My company does website design, among other things. In general, my wife does the design with Dreamweaver, and if there are any forms involved, I do the back end PHP work for the form validation and emailing the results to the customer. I’m not fond of this arrangement because I don’t like the way Dreamweaver deals with templates and such, but it works for my wife. So I complain about it and she ignores me because Dreamweaver is a perfect solution for her. Incidentally, she does her work on a Mac Pro and I do mine on Linux.

We also have a slew of applications I’ve written to handle day-to-day tasks (e.g. calendar, address book). And then there are the software pieces which run the back end of our business, like customer management, invoicing and A/R, payroll, A/P, etc. Also applications I’ve written.

All these sites/applications live on an internal Apache2 web server behind our firewall. Our customer sites which reside on our internal server are just copies of the customer sites on the Internet. We maintain these copies for two reasons: 1) we can do development internally and view the finished result before we upload it, to ensure it performs the way we want; 2) it gives us a pristeen copy of the customer site in case something goes wrong on the Internet.

Now here’s where development headaches come in. Years ago, when I set this system up, I didn’t think the thought through. I’m a developer, so I should have known better. My wife doesn’t handle administrative details well. Ideally, she would make a copy of a website on her Mac, hack it, and then upload it to our internal web server. Test it. Then upload it to the Internet. However, if I let her copy a site to her local machine and edit it, I can be sure she won’t always copy her edits back to the internal site before she uploads it to the Internet. So I have to somehow either force her to do it my way anyway, or make it possible for her to edit the sites in place on our local server.

If you stop and think about it, this presents an immediate problem. Apache2 runs under the www-data user/group. It generally opens files in read-only mode. But if it creates any files, these will be under the www-data user/group. The problem is that my wife can’t edit files owned by another user unless the permissions are exactly correct.

My (crappy) solution? Set all the files to my wife’s ID, so she can edit them in place. As long as Apache2 opens them read-only, it won’t care that they’re owned by my wife instead of www-data. As for my internal applications, I have to handle these a similar way. In order to edit them in place, I have to set file ownership to my ID. Apache2 won’t care until it tries to create a new file. (If the directory the file is written in doesn’t have the proper permissions, Apache2 can’t write to it in creating the new file.)

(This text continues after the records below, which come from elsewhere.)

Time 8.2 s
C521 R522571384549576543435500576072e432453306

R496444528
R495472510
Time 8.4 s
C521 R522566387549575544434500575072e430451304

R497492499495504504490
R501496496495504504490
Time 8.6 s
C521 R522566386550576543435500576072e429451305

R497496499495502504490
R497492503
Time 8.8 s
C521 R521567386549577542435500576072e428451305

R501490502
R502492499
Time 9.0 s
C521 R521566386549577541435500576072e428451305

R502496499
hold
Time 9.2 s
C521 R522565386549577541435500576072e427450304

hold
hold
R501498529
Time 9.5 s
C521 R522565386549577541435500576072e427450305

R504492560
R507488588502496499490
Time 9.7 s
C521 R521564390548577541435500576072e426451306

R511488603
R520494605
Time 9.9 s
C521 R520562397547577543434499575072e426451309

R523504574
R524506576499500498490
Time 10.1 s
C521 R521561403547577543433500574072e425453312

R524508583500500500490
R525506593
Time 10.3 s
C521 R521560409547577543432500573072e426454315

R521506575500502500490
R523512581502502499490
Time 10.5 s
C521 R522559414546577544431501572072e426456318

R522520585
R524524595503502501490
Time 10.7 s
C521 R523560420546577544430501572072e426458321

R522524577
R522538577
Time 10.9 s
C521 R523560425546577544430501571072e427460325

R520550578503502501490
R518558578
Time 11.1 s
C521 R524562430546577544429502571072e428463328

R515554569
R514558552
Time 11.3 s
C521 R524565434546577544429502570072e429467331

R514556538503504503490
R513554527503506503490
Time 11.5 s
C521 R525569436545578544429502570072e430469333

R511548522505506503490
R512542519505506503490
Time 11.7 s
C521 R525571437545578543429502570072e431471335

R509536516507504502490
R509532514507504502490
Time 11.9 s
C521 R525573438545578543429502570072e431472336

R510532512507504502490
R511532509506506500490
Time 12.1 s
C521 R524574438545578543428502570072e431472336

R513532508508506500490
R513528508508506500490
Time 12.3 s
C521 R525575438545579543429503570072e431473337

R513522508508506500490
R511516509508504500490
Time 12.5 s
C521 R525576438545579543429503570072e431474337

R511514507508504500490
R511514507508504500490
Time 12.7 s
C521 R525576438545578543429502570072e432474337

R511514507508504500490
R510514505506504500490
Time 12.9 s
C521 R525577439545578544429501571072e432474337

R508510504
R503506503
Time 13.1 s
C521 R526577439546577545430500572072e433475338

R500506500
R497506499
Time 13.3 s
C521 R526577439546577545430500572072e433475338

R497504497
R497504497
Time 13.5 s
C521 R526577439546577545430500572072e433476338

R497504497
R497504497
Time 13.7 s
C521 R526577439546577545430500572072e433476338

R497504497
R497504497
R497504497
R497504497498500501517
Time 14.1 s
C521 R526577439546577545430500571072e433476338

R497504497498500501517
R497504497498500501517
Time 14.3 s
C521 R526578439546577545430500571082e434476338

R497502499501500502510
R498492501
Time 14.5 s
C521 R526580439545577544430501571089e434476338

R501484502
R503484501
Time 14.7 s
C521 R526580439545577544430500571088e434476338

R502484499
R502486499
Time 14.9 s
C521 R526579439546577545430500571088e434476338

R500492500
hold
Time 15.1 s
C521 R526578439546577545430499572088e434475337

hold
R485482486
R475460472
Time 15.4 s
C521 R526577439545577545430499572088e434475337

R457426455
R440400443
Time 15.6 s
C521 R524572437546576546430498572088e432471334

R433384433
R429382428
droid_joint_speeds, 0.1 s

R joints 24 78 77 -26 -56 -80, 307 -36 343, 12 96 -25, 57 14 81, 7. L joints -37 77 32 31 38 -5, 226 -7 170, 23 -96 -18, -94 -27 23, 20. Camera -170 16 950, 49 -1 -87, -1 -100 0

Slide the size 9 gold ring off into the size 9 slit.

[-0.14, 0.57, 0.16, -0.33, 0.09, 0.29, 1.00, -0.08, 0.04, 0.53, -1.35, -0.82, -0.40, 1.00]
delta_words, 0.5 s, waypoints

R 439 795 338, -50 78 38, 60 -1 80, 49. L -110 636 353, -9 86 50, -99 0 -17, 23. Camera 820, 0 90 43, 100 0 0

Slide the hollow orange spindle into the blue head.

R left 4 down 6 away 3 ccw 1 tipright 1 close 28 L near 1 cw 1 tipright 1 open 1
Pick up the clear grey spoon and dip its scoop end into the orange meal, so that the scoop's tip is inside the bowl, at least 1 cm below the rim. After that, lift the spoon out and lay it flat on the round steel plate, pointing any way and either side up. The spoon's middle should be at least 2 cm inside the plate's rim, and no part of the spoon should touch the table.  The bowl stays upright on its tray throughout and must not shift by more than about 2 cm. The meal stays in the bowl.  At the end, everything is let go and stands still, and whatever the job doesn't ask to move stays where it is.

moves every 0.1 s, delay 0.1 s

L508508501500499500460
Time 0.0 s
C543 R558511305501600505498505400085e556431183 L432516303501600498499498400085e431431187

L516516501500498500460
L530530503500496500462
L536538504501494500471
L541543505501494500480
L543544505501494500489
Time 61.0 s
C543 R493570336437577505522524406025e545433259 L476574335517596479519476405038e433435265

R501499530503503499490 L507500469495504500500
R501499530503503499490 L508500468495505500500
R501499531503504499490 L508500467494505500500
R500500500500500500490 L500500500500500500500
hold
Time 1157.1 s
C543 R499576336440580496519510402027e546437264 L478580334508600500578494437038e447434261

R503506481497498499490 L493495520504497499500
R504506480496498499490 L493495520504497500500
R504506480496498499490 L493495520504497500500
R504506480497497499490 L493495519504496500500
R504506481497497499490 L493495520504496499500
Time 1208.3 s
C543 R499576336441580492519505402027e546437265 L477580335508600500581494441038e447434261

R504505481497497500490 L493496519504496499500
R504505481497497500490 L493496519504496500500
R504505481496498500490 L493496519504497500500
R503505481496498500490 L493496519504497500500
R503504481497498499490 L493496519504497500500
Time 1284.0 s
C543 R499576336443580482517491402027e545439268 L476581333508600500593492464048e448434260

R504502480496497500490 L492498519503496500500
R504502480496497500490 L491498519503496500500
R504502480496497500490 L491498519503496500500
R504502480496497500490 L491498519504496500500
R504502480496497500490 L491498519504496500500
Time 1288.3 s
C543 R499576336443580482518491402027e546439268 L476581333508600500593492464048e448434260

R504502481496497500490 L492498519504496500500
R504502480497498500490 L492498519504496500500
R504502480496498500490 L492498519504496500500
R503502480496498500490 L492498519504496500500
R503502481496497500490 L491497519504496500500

Let’s recap. My wife could develop locally and upload to our internal server before FTPing. But she won’t. So I have to make internal copies of the web files owned by her, so she can do direct development on our internal copies. Same with me. I do development directly on Apache2’s files. Not a good solution.

But I recently came across a solution which works far better, at least for me. PHP has a built-in web server. So I can copy the website to ~/public_html and hack away. When I’m done, I can copy the changed files over to our internal Apache2 server. Test, and then upload to the Internet. This make site development work the way it should. You edit locally, upload to the LAN copy and test. And then upload to the live site.

I’m trying to get my wife to follow this system. If she does, I can revert the ownership of our internal sites back to where it should be– www-data.